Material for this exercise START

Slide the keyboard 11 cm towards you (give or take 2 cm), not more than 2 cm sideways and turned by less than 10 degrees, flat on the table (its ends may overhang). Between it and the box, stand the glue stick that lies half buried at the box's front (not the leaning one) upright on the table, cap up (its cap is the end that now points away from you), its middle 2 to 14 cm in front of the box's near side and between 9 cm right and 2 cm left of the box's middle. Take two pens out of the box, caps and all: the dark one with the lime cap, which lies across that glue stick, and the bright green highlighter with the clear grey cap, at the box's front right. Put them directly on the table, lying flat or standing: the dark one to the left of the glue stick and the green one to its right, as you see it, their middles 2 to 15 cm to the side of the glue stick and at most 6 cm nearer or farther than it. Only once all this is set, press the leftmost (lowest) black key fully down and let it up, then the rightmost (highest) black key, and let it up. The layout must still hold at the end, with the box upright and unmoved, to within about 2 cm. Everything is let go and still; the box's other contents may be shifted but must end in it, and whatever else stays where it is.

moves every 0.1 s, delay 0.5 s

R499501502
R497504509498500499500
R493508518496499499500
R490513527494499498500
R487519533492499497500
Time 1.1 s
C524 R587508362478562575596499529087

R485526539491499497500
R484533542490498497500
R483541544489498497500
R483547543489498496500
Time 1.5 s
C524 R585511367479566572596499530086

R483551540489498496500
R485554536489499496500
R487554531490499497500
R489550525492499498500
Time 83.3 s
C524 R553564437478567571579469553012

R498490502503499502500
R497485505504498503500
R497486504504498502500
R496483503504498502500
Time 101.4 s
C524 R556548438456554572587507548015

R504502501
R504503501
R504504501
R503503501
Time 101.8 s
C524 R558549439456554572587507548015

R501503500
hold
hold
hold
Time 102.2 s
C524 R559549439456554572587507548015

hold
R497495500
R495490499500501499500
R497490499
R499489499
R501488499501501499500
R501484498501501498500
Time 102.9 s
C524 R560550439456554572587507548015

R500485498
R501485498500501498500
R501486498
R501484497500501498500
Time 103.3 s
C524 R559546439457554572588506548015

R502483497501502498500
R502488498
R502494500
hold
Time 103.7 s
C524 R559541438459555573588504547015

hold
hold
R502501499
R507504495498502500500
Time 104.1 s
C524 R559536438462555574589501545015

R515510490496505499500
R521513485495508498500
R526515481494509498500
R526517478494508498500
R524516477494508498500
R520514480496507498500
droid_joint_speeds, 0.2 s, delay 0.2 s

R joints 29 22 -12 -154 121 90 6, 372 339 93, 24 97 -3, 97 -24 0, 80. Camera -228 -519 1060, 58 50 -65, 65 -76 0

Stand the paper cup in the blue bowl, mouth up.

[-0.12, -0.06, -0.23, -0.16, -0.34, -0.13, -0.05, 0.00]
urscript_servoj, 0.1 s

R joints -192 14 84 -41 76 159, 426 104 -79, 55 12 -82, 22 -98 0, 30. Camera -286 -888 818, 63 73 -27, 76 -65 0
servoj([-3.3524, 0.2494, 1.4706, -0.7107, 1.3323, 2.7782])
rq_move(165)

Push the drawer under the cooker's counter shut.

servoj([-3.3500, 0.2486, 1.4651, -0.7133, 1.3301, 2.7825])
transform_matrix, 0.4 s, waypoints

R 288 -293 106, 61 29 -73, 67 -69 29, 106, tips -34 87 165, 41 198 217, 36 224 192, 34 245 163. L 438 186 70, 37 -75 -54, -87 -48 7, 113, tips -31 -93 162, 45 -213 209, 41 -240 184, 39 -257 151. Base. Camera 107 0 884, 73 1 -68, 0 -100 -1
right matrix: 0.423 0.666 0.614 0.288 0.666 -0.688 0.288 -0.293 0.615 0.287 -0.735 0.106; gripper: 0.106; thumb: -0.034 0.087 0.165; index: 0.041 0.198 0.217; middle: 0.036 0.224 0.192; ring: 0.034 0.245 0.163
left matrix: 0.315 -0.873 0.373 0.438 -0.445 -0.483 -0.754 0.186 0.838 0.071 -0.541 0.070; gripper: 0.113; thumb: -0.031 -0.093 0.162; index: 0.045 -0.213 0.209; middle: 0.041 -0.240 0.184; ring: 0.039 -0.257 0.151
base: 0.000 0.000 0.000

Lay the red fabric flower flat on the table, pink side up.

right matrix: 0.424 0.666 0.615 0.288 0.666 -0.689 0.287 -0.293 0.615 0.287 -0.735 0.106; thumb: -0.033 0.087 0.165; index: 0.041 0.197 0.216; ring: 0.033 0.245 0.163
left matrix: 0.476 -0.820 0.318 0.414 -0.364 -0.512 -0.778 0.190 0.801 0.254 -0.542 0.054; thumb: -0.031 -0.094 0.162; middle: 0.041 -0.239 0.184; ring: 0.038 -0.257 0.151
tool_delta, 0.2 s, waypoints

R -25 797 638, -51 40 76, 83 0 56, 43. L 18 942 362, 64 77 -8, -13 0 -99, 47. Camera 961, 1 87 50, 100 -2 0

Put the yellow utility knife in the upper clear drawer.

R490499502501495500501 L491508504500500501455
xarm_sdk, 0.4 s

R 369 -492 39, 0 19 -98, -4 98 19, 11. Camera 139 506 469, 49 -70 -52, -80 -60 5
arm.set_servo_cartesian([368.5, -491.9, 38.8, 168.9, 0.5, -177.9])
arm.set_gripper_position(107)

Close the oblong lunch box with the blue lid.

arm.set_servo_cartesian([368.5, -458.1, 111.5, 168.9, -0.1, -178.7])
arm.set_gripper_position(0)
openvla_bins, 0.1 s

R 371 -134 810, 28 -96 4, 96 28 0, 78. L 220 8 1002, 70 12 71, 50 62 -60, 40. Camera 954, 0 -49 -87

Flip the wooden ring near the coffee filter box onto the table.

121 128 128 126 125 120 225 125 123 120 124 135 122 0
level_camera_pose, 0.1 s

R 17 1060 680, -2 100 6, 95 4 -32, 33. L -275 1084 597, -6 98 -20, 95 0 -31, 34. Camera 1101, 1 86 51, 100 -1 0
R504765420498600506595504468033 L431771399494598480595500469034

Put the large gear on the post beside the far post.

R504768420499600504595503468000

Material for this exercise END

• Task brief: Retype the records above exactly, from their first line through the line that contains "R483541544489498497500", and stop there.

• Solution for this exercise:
Slide the keyboard 11 cm towards you (give or take 2 cm), not more than 2 cm sideways and turned by less than 10 degrees, flat on the table (its ends may overhang). Between it and the box, stand the glue stick that lies half buried at the box's front (not the leaning one) upright on the table, cap up (its cap is the end that now points away from you), its middle 2 to 14 cm in front of the box's near side and between 9 cm right and 2 cm left of the box's middle. Take two pens out of the box, caps and all: the dark one with the lime cap, which lies across that glue stick, and the bright green highlighter with the clear grey cap, at the box's front right. Put them directly on the table, lying flat or standing: the dark one to the left of the glue stick and the green one to its right, as you see it, their middles 2 to 15 cm to the side of the glue stick and at most 6 cm nearer or farther than it. Only once all this is set, press the leftmost (lowest) black key fully down and let it up, then the rightmost (highest) black key, and let it up. The layout must still hold at the end, with the box upright and unmoved, to within about 2 cm. Everything is let go and still; the box's other contents may be shifted but must end in it, and whatever else stays where it is.

moves every 0.1 s, delay 0.5 s

R499501502
R497504509498500499500
R493508518496499499500
R490513527494499498500
R487519533492499497500
Time 1.1 s
C524 R587508362478562575596499529087

R485526539491499497500
R484533542490498497500
R483541544489498497500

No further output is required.